O ponto mais explosivo da nota é a acusação de que o presidente Luiz Inácio Lula da Silva recebeu o banqueiro Daniel Vorcaro, dono do Banco Master, em reunião fora da agenda oficial no Palácio do Planalto, articulada pelo ex-ministro da Fazenda Guido Mantega. A informação não é nova, mas ganhou novo peso político nesta quinta-feira. Segundo reportagens do Metrópoles e da Folha de S.Paulo, o encontro ocorreu em 4 de dezembro de 2024 e contou com a participação do então ministro da Casa Civil, Rui Costa, do ministro Alexandre Silveira e de Gabriel Galípolo, à época já indicado para a presidência do Banco Central. A assessoria de Lula nunca explicou publicamente o motivo de a reunião ter sido omitida da agenda oficial.

Marinho cobra a abertura de investigação formal sobre o encontro e levanta a suspeita da prática do crime de advocacia administrativa, diante de informações publicadas pela imprensa de que Lula teria aconselhado Vorcaro a manter o Banco Master em vez de vendê-lo ao BTG Pactual.
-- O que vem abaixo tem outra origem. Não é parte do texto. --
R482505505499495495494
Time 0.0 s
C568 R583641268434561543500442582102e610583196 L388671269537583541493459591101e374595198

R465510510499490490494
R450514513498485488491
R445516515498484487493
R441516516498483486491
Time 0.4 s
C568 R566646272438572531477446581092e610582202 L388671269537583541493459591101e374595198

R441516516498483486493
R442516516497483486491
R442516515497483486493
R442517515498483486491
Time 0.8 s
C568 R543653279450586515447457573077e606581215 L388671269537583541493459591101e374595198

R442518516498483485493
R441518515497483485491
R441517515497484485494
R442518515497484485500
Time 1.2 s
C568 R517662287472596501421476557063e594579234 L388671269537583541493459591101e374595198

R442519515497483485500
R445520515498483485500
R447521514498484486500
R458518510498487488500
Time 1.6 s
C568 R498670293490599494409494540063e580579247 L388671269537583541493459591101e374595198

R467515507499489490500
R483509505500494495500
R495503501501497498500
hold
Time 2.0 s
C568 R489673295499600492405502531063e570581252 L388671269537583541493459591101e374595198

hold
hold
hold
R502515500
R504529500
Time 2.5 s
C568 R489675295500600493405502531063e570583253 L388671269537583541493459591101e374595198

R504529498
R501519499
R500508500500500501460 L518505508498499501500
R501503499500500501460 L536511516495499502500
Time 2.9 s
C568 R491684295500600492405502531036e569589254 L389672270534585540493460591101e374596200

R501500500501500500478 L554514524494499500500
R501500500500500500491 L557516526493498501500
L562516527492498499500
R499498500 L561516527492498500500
O senador também aponta que Augusto Lima, investigado na operação desta quinta-feira, teria construído sua trajetória empresarial a partir da privatização da EBAL, empresa baiana de cartão de benefícios conhecida como Credcesta, durante o governo Rui Costa, com Jaques Wagner atuando como secretário de Desenvolvimento Econômico na época.

Em linguagem abertamente política, a nota do PL afirma que "a corrupção está no DNA do PT" e elenca uma série de escândalos associados ao partido, como o Mensalão, o Petrolão, irregularidades no INSS, nos fundos de pensão e nos Correios. O texto encerra com uma referência direta à condenação de Lula na Lava Jato e à sua volta à Presidência da República, em alusão ao que a oposição chama de "questão de CEP", referência à anulação das condenações pelo STF por incompetência de foro. A declaração é uma das mais incendiárias da nota e deve alimentar o confronto político entre governo e oposição nos próximos dias.
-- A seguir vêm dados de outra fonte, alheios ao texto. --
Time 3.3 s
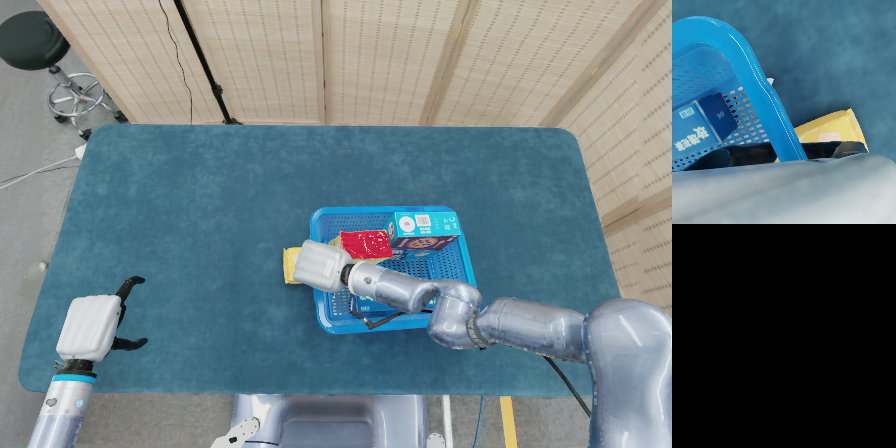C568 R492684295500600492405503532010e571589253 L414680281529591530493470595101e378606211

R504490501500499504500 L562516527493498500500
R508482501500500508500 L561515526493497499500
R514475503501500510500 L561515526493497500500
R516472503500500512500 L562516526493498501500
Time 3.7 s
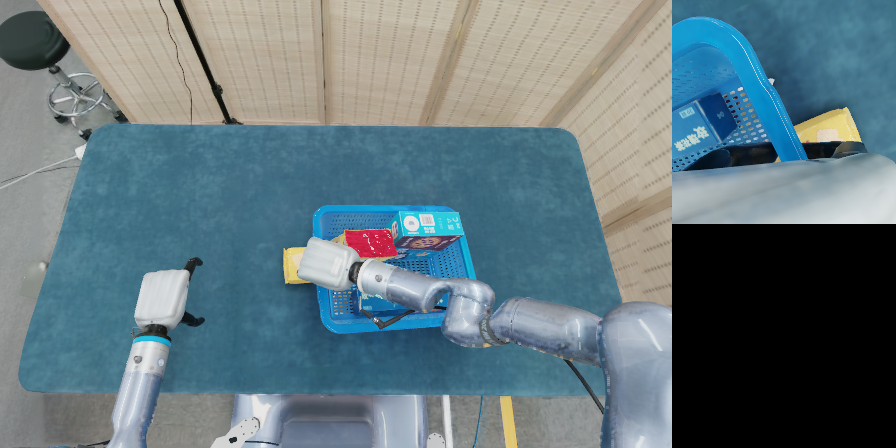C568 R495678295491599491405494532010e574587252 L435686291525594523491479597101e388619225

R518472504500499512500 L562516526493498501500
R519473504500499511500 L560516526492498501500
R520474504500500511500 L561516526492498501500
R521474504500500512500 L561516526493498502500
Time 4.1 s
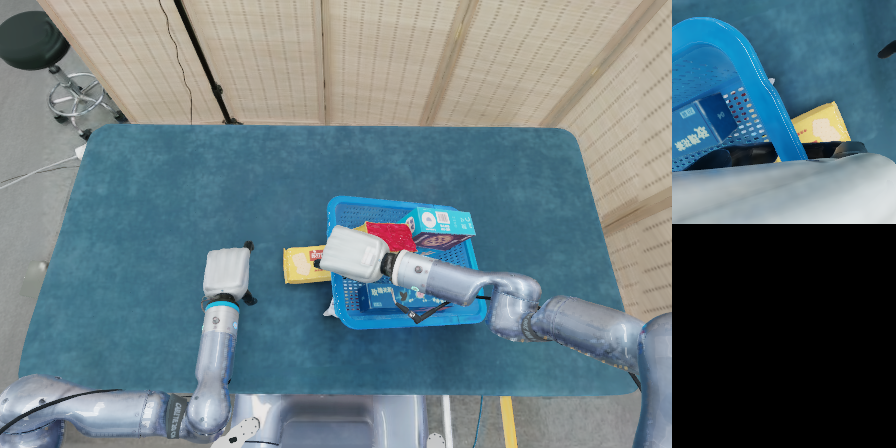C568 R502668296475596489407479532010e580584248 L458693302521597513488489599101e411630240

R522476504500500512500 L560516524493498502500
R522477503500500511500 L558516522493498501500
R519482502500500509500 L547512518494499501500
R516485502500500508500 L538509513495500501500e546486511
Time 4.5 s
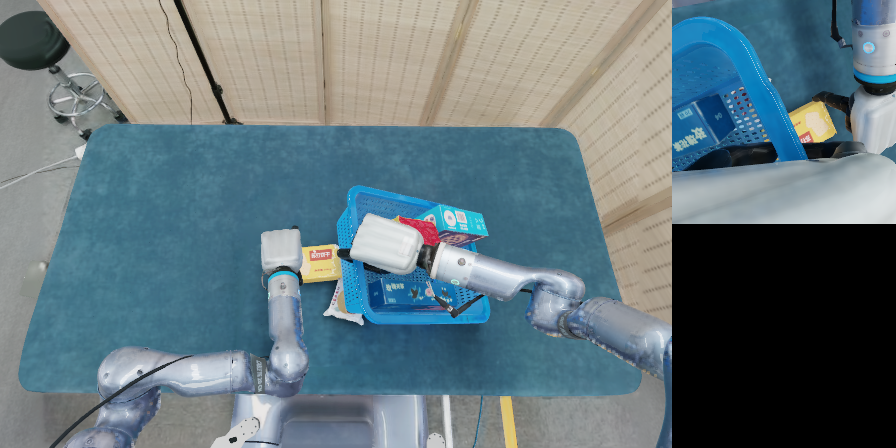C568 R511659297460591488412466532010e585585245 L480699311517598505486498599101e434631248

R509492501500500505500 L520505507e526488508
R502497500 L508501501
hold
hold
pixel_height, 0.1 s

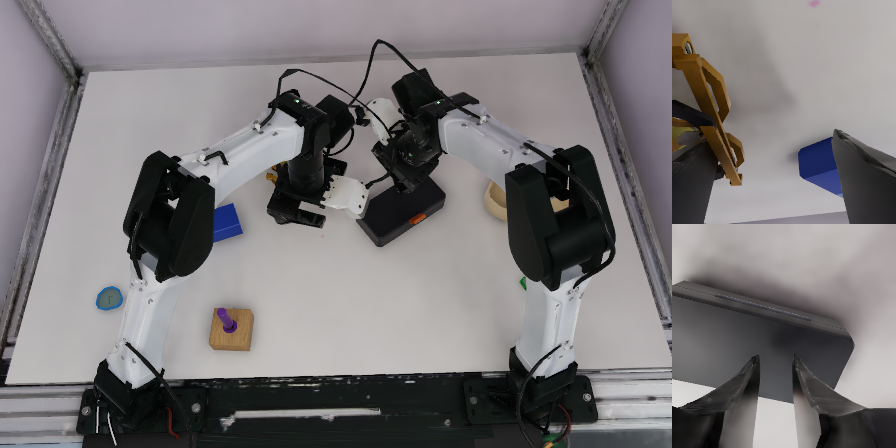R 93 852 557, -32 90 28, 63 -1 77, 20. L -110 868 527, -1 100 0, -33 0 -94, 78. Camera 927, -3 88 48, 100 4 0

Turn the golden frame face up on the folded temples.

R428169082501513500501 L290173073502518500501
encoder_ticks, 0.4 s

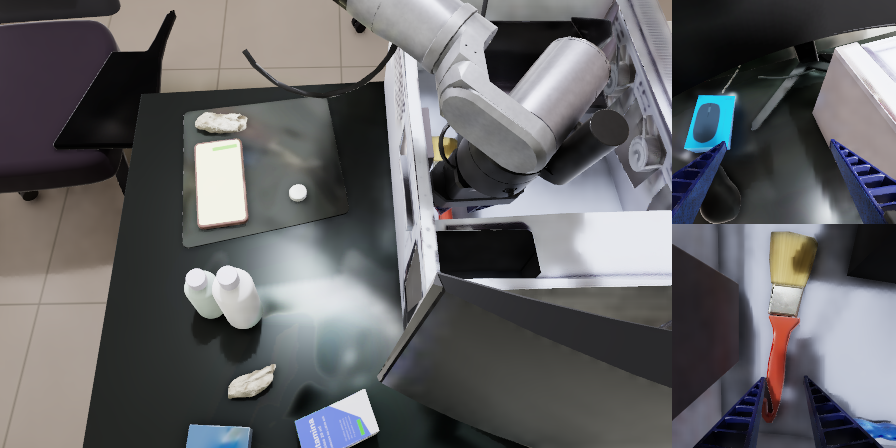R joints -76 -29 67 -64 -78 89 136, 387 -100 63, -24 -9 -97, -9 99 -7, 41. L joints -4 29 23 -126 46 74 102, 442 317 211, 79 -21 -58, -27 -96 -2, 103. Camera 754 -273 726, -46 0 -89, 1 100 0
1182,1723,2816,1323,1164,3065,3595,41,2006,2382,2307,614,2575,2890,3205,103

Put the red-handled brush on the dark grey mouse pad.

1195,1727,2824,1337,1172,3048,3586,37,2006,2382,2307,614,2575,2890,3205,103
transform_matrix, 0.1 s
O senador ainda elogia o ministro André Mendonça, relator do caso no STF, e expressa confiança em que ele conduzirá o processo de forma "serena, técnica e imparcial", evitando o que a oposição considera terem sido os erros processuais da Operação Lava Jato. A menção à Lava Jato é calculada: ao mesmo tempo em que pressiona por rigor, Marinho tenta blindar a operação atual de questionamentos sobre nulidades, um terreno que o governo já sinalizou explorar na defesa de Wagner.
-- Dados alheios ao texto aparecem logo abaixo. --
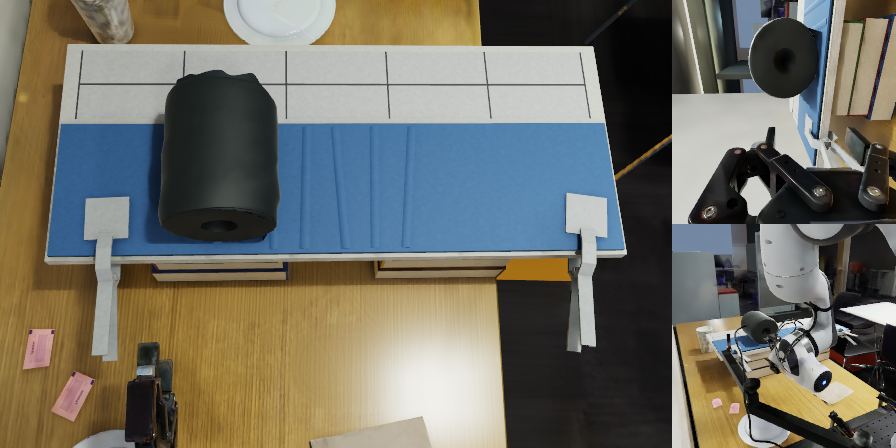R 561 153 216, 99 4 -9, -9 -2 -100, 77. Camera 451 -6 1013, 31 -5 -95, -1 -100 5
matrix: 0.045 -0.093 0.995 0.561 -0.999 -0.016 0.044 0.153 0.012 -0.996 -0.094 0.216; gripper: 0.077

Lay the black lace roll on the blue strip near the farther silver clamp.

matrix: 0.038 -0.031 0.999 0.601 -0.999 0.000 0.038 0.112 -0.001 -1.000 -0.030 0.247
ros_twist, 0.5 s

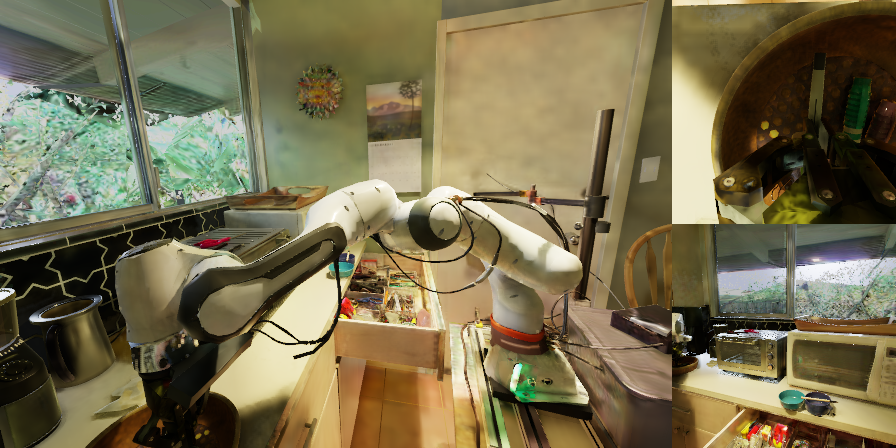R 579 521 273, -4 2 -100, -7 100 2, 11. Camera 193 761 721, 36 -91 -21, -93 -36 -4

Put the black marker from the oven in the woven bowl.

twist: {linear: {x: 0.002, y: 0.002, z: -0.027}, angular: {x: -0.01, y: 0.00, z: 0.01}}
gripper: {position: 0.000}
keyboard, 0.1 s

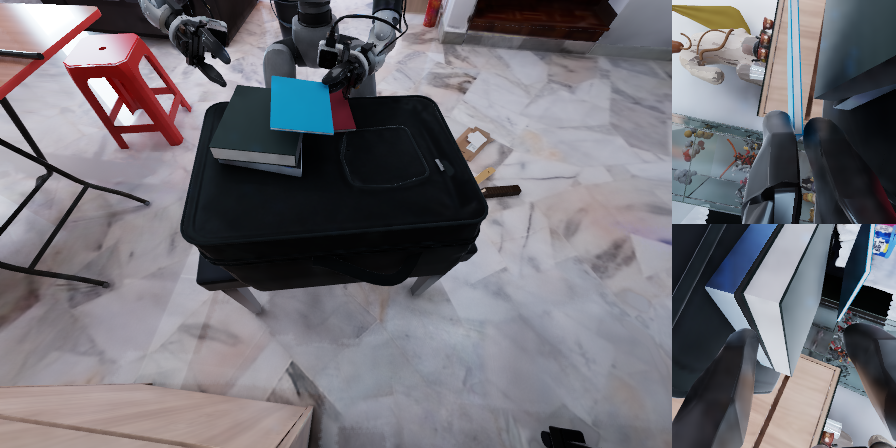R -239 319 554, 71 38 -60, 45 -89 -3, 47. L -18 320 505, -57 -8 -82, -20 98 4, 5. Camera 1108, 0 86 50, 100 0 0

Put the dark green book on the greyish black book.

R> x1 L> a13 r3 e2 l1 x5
A 9ª fase da Operação Compliance Zero cumpriu 18 mandados de busca e apreensão na Bahia, em São Paulo e no Distrito Federal. A PF apreendeu US$ 49 mil em hotel em Brasília onde Wagner se hospeda, além de 33,5 mil euros e outros valores em sua residência em Salvador. O ministro André Mendonça impôs ainda medidas cautelares ao senador, incluindo proibição de contato com os demais investigados e suspensão do passaporte, conforme o Poder360 e a Agência Brasil. Wagner é o primeiro integrante do alto escalão do governo Lula a ser formalmente investigado no âmbito da Compliance Zero, segundo o Valor Econômico.

O senador Jaques Wagner não havia se manifestado publicamente até o momento da publicação desta matéria. Sua defesa e a defesa de Augusto Lima negam irregularidades e afirmam que os fatos apurados são "rigorosamente lícitos".